Several hours later when Dr Weckwerth completed his clinic visits, he drove into the barnyard. he filled a bucket of lukewarm water and antiseptic – didn’t need a thermos with two of us working, grabbed his bag and a calf halter and we approached the flock. She let me walk right up to her and grab the twine. Then Doctor Weckwerth slid the harness over her head and she dragged us to a spot in a corner against the wall. I held her head and told Dr. Weckwerth the whole story beginning several weeks ago and including all my worries about cause and effect of prolapses this early before lambing – she was at the very least a week away still.. While I talked, he slid a slender needle into the the space between two vertebrae just above her tail and injected lidocaine, an epidural so that her body wouldn’t fight against the return of her vagina to the proper place. I can’t image sliding a needle into the backbone of a standing sheep and not only finding the correct spot, but injecting enough of the drug before she jrerked the needle out of place. It was a masterful job.

Soon, he slid her vagina in easily and he tucked her cervix back where it should be. As soon as he removed his hand, she prolapsed again. “Have you had any luck with prolapse retainers?” I asked. He shook his head. “Anecdotally, nobody seems to think they work.”

He pushed the prolapse back in again. “We could sew her vagina shut,” he suggested.

I hadn’t hear good stories about that. “I’ve read that the stitches tend to tear out,” I said, a chill running up my spine at the thought.

“There is that,” He agreed. “We could use a purse string suture.” Dr Weckwerth described how the stitches would encircle her vulva, closing the opening radially, leaving no places for the tissue to rip under pressure.

“I have no experience with this,” I said. “The twine harness has always worked for us in the past, but it isn’t working at all this time. We’ll go with whatever you think is best.” He threaded a huge needle with quarter inch wide umbilical tape and carefully sewed the opening to her vagina closed, leaving only a thumb sized opening. “You’ll have to cut the suture when she is ready to lamb,” he explained. “Hopefully, one leg and the lamb’s head will engage and slide right through the vagina. The down side would be if the leg and head push the vagina in front of them.”
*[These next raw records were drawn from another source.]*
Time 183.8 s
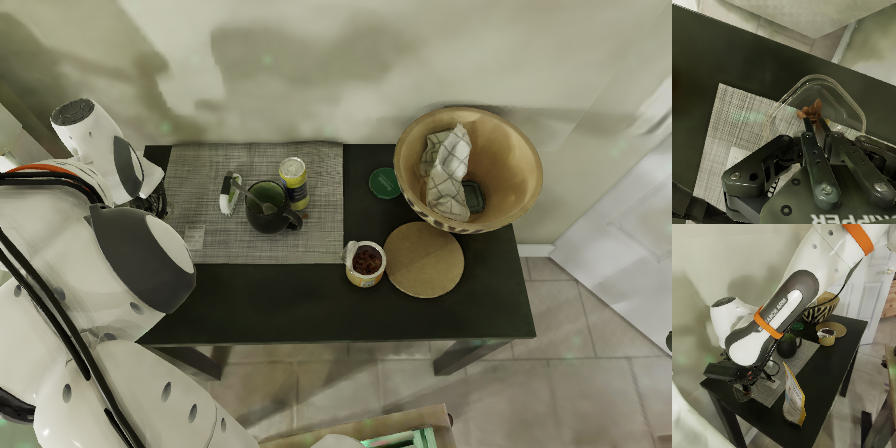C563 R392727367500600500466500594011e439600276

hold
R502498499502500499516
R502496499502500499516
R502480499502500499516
That would be very bad. If a foot and head came out first, we could snip the tape when we felt the foot at her vaginal opening. Otherwise we’d have to have the vet out again to do a caesarian section. “Why do you think she prolapsed?” I asked as he packed away his supplies.

“In cattle it has a genetic component,” he said. That meant that I would not be keeping this ewe as part of my breeding flock. I’d been feeling bad that she had lost her number and as a vanilla white ewe with no distinguishing characteristics beside the prolapse, I had no idea who she was. But it would be easier to send a sheep with no name to the butcher to be made into sausage than one of my special friend, And working with a sheep over a number of weeks frequently makes them friends – so does naming them..

As we walked back to his truck, I felt that sense I always have during lambing of something about to happen. Even with a ewe who was probably going to require a caesarean, most likely in the middle of the night (because that’s when they happen inevitably), that feeling was positive, calm, expectant. Perhaps that’s why pregnant women are said to be expecting.